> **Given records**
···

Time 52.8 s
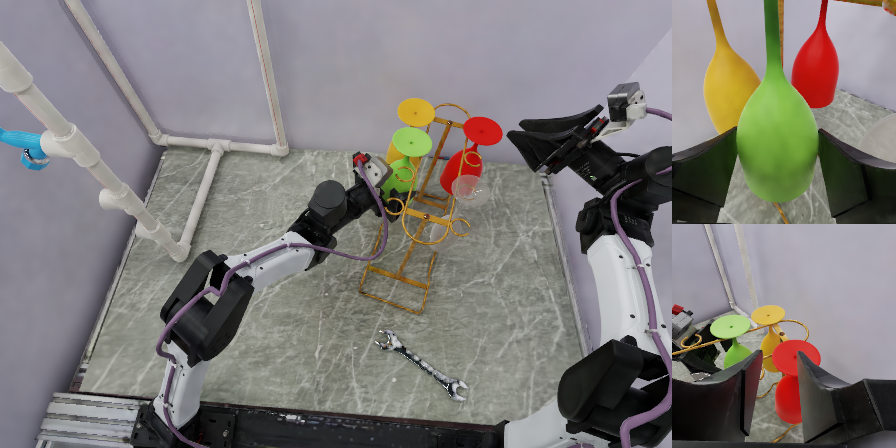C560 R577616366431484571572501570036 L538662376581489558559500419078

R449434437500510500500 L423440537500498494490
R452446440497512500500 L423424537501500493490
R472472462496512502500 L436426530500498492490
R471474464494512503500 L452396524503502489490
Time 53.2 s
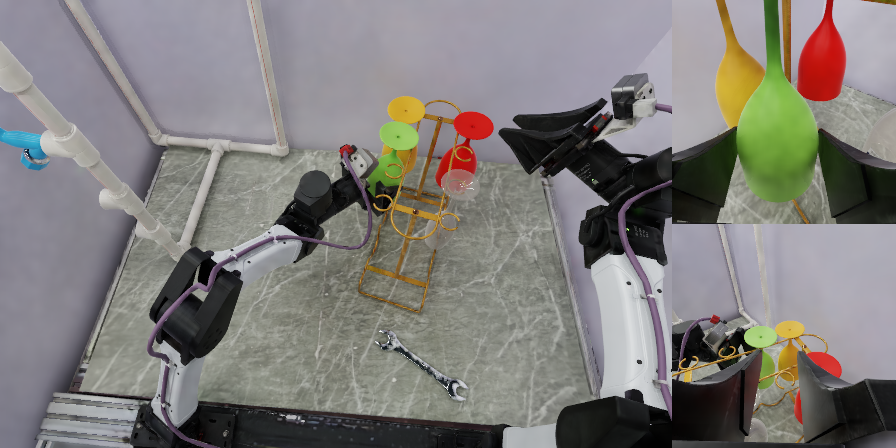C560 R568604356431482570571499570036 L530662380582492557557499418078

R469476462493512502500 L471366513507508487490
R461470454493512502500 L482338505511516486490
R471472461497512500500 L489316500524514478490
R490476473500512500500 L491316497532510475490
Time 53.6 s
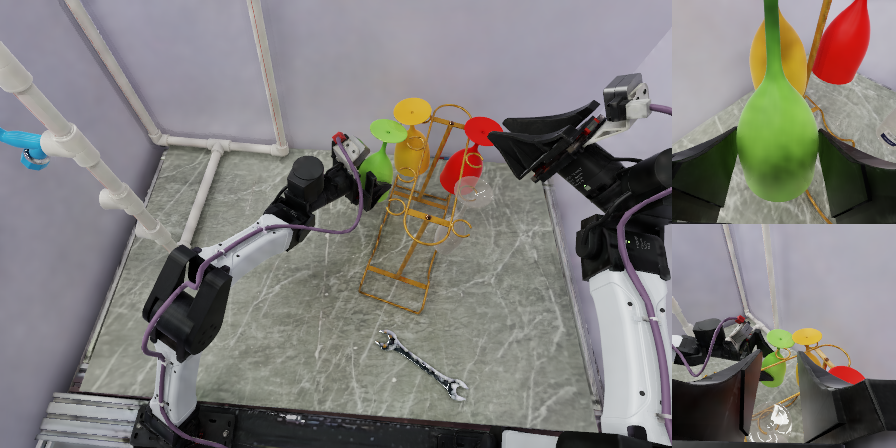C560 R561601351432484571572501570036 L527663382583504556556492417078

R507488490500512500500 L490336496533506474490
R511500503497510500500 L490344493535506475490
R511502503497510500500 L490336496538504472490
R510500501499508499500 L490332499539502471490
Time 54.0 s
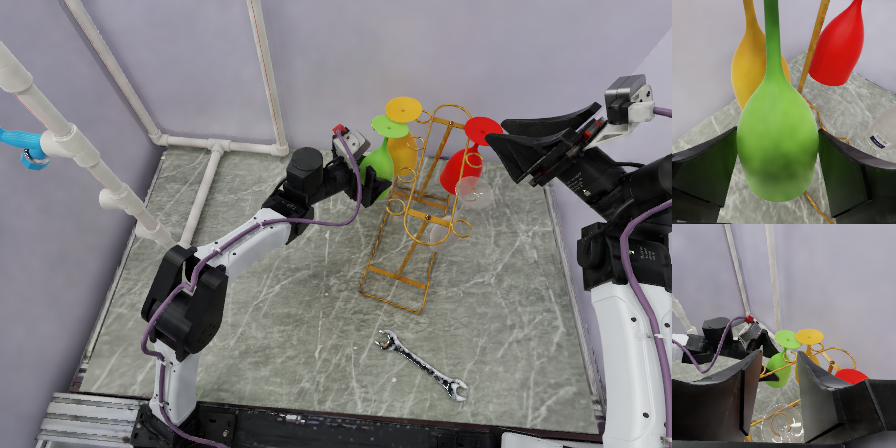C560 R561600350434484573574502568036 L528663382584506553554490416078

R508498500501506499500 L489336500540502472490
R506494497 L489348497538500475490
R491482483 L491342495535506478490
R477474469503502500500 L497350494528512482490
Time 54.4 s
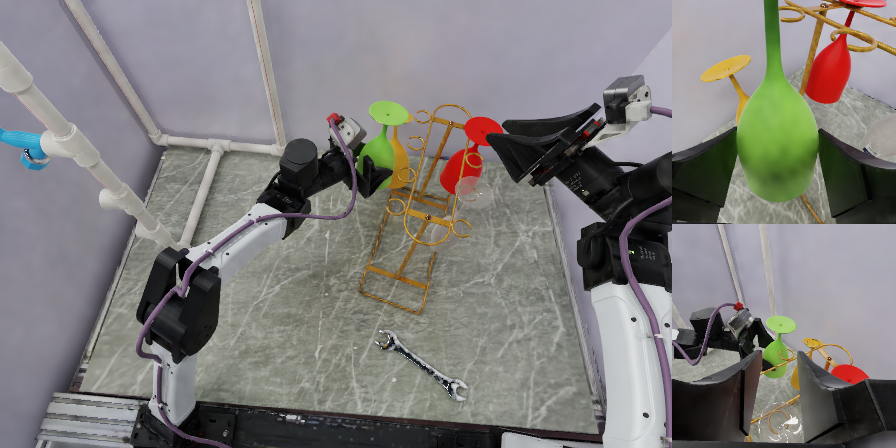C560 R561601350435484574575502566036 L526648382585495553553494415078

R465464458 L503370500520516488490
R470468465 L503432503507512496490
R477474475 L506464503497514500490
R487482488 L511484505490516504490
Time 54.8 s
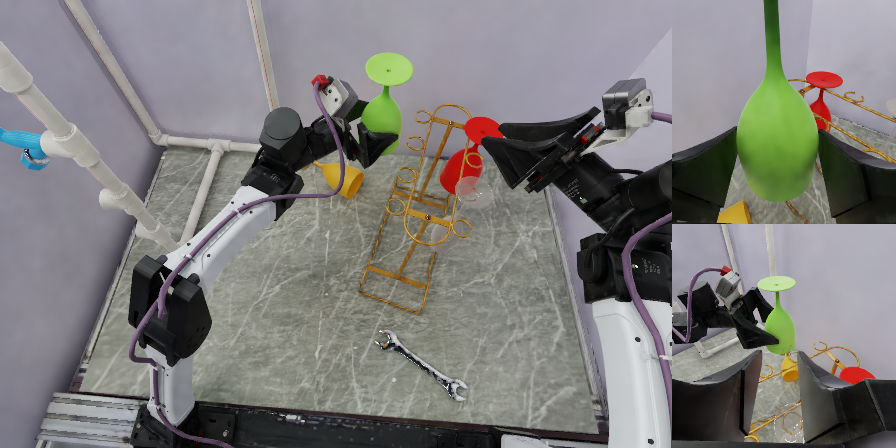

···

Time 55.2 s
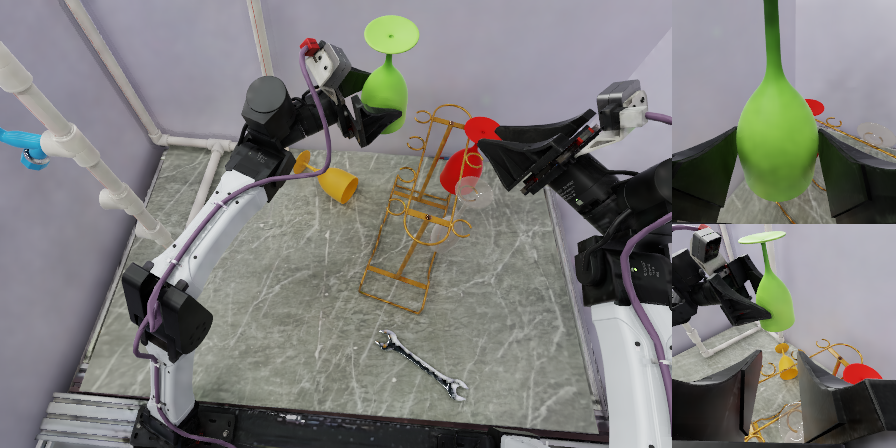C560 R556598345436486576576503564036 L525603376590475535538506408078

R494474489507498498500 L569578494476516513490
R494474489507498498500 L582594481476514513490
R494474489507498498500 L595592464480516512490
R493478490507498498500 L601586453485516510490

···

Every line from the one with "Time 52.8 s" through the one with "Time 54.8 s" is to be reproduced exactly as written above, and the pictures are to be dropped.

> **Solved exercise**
Time 52.8 s
C560 R577616366431484571572501570036 L538662376581489558559500419078

R449434437500510500500 L423440537500498494490
R452446440497512500500 L423424537501500493490
R472472462496512502500 L436426530500498492490
R471474464494512503500 L452396524503502489490
Time 53.2 s
C560 R568604356431482570571499570036 L530662380582492557557499418078

R469476462493512502500 L471366513507508487490
R461470454493512502500 L482338505511516486490
R471472461497512500500 L489316500524514478490
R490476473500512500500 L491316497532510475490
Time 53.6 s
C560 R561601351432484571572501570036 L527663382583504556556492417078

R507488490500512500500 L490336496533506474490
R511500503497510500500 L490344493535506475490
R511502503497510500500 L490336496538504472490
R510500501499508499500 L490332499539502471490
Time 54.0 s
C560 R561600350434484573574502568036 L528663382584506553554490416078

R508498500501506499500 L489336500540502472490
R506494497 L489348497538500475490
R491482483 L491342495535506478490
R477474469503502500500 L497350494528512482490
Time 54.4 s
C560 R561601350435484574575502566036 L526648382585495553553494415078

R465464458 L503370500520516488490
R470468465 L503432503507512496490
R477474475 L506464503497514500490
R487482488 L511484505490516504490
Time 54.8 s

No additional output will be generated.